To address context management challenges identified in Phase A, this Phase B effort is investigating approaches such as retrieval-augmented generation (RAG) and knowledge graphs to enhance the LLM’s ability to comprehend and interact with the full code base and repository of legacy software tools. These context management approaches are being evaluated separately, and then final, optimized versions of the RAG and knowledge graph are being integrated with an LLM scaffold for use within the IDE. This means that the user will have access to all of the tools – the LLM, the LLM scaffold (Cline or Continue), the knowledge graph, and RAG - within one environment.

Evaluations are being performed to test the effectiveness of the tools with technology transfer, code identification, and code advancement. Responses are being manually graded according to accuracy and/or usefulness of the response. A code advancement demonstration problem has also been developed to showcase the capabilities of the tools developed and leveraged during this Phase B project.

Accomplishments

During this effort, RAGs and knowledge graphs have been developed for multiple software tools: CENTAUR, NESSUS (Numerical Evaluation of Stochastic Structures Under Stress), and the NESSUS graphical user interface (GUI). These tools have helped to provide a better understanding of the code structure and make the repositories and Git commit logs searchable by the LLM. Figure 1 shows an example of searching the CENTAUR knowledge graph to reveal the nodes and edges associated with a function named “gptest”. Nodes in the knowledge graphs developed in this study can be a function or filename, and edges describe the relationships between the nodes.

Evaluations with tools developed during this Phase B effort show a significant improvement in code identification compared to the Phase A effort. Figure 2 shows an illustration of CENTAUR’s code structure and the results of the code identification evaluations related to the CENTAUR. The latest version of the RAG model (RAGv2), which has access to the Git commit logs and the Git file tree, has shown improved responses over previous versions and tools. Note that the Phase A results relied on manual prompt-tuning by the user, and token limits prevented prompt-tuning with all of the CENTAUR source code. After evaluating several vector databases for the RAG, we have settled on using ElasticSearch due to its ability to perform hybrid queries, blending semantic search through vectors with traditional keyword searches.

The Phase A results showed that the LLM digital assistant, REMNANT, excelled at Python script generation, achieving over 80% accuracy in creating Python scripts for CENTAUR technology transfer. So far, the Phase B testing has shown that the new LLM software development tools do not significantly improve on the Phase A results. However, the new LLM tools make it much easier to include context in the prompt, which was a limitation of the Phase A effort.

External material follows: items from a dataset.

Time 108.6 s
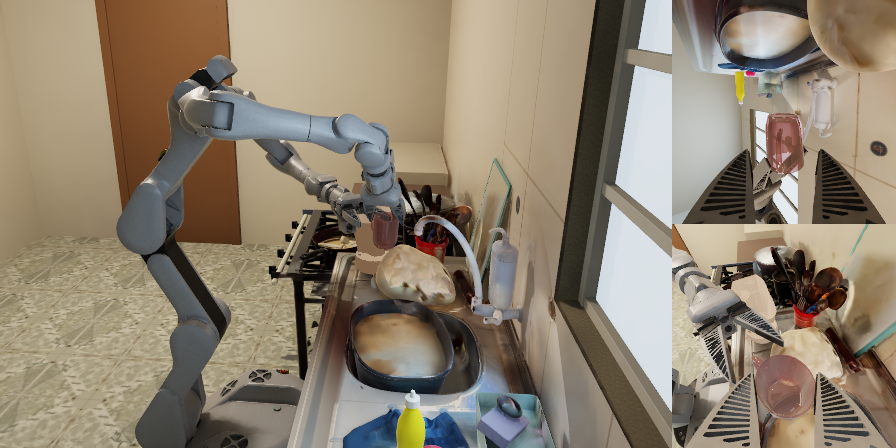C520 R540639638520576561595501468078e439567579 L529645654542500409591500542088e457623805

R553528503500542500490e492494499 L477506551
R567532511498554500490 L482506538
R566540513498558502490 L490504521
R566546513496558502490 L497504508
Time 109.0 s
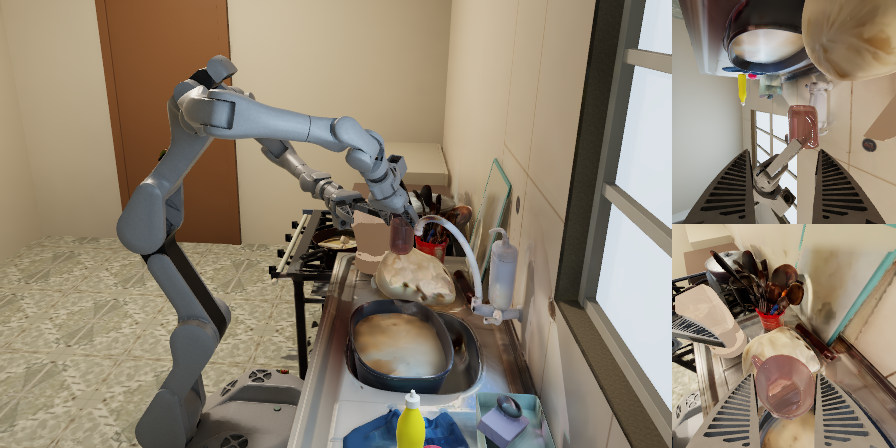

In addition, in Phase B two engineers with little to no experience compiling software used the LLM to compile the CENTAUR and the Python bindings in Python versions 3.7 through 3.13. This was a significant accomplishment because before this program, the CENTAUR Python API was only available up to Python 3.7 and only the lead developer knew how to compile the software.

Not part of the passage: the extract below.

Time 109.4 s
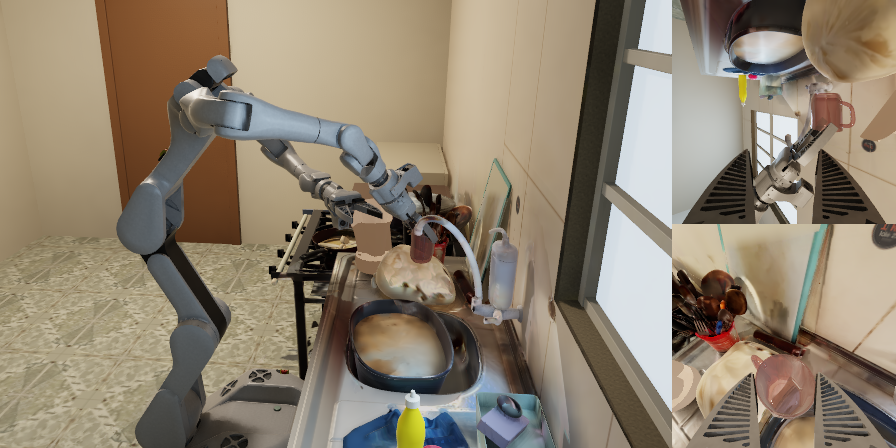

Finally, the LLM software development tools are currently being used to help implement a new feature into the CENTAUR source code. This effort is being performed to demonstrate the utility of using the LLM tools to advance the software, as opposed to just maintaining the software and transferring the technology.

Example CENTAUR knowledge graph search revealing the nodes and edges associated with a function named “gptest”.

Figure 1. Example CENTAUR knowledge graph search revealing the nodes and edges associated with a function named “gptest”.

Illustration of CENTAUR’s code structure (left) and summary of code identification testing (right).

Figure 2. Illustration of CENTAUR’s code structure (left) and summary of code identification testing (right).